Given singly linked list, check if there is loop in linked list and if yes, find start node or point of the loop.

For example, if for linked list shown below, there is a loop in linked list and it start at node 8.

loop in linked list
Loop in linked list, starting node is 8

Loop in linked list : thoughts

What is difference between a normal singly linked list and a linked list with loop? If we traverse normal linked list, we are destined to encounter a node which is null, which in effect is the last node of normal linked list. However, in a linked list with a loop, we will never reach null and circle around in the loop.

Can we use this property to find if there is a loop or not in a linked list? If we move two pointers with different speeds,, the fast pointer, which moves two nodes at a time will reach to end of linked list before slow pointer, which moves one node at a time, in a normal list (without a loop). However, in list with loop, fast pointer will go around in circles and eventually, slow pointer will catch up with it. So, if ever, before fast pointer reaches null, slow pointer catches up with it, there is definitely a loop in linked list. This method of using fast and slow pointers to traverse linked list at different speeds is commonly known as hare and tortoise method and used in solving many problems on linked list like find middle of linked list, palindrome linked list etc.

Let’s take an example and see what we are thinking is correct. Below is a linked list with a loop, let’s see if slow and faster pointer ever meet.

We initialize slow as head(4) and fast as next of head(3).  fast moves two steps and hence reaches node 8, where as slow reaches at 3.

Since, fast is not null yet, we jump again, this time fast points to 7 and slow points to 5.

Again, fast is still not null, so we move again, fast now is at 8 and so is slow.

This is where we can safely say that there is a loop linked list.

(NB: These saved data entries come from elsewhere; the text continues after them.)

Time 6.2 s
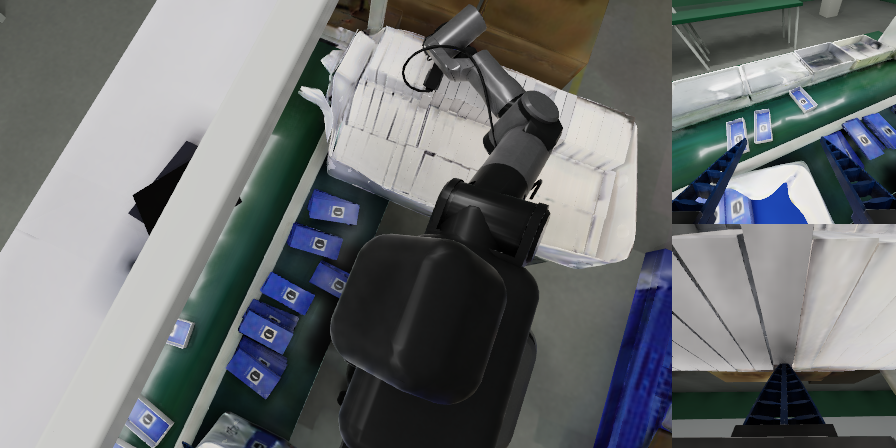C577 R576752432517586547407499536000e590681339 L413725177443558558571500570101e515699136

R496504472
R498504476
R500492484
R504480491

    public boolean isLoop(){
        /* 
            Base condition if there is no nodes,
            return false
         */
        if(this.head == null){
            return false;
        }
        
        Node slow = this.head;
        Node fast = slow.getNext(); // slow cannot be null here
        
        while(fast != null && fast != slow){
            /*
            Move faster ponter two nodes at a time.
             */
            fast = fast.getNext();
            if(fast == null) return false;
            
            fast = fast.getNext();
            //Slow pointer moves one node at a time
            if(slow != null) { slow = slow.getNext(); }
        }
        
        return fast == slow;
    }

There is common mistake which happens is to check content of fast and slow pointers to see if there are at the same node. This will fail when there are duplicate values in different nodes. To avoid wrongly predicting nodes being equal when actually content is equal, compare node addresses and not content.

Start of loop in linked list

This problem is interesting and require a bit of thinking. Can we find number of nodes in loop?
Starting from node fast and slow met at, move fast two nodes at a time and slow one node at a time, they will again meet at the same node. Keep count of how many nodes slow pointer moved, it will give length of loop. You can try with different length loops and see that it is actually true.

private int getNumNodesInLoop(Node slow){

        Node fast = slow;
        int count = 0;

        do{
            /*
            Move faster pointer two nodes at a time.
            As we are sure that there is loop in LL at this
            point, fast cannot be null. That's why it is
            removed from the while loop condition too.
             */
            fast = fast.getNext();
            fast = fast.getNext();
            //Slow pointer moves one node at a time
            if(slow != null) {
                slow = slow.getNext();
                count++;
            }
        }while(fast != slow);

        return count;
    }

Now, we have number of nodes in loop, let’s say k. How can we find starting node of loop. We take two pointers again, fast and slow, fast is k nodes ahead of slow which is at head of list. Why? Hypothesis is that if we move them with same speed, when slow reaches start of loop, fast would have finished traversing k loop nodes and will also be at the start of loop. So, with fast ahead of slow by k nodes, when both meet, that node should be start of loop in linked list.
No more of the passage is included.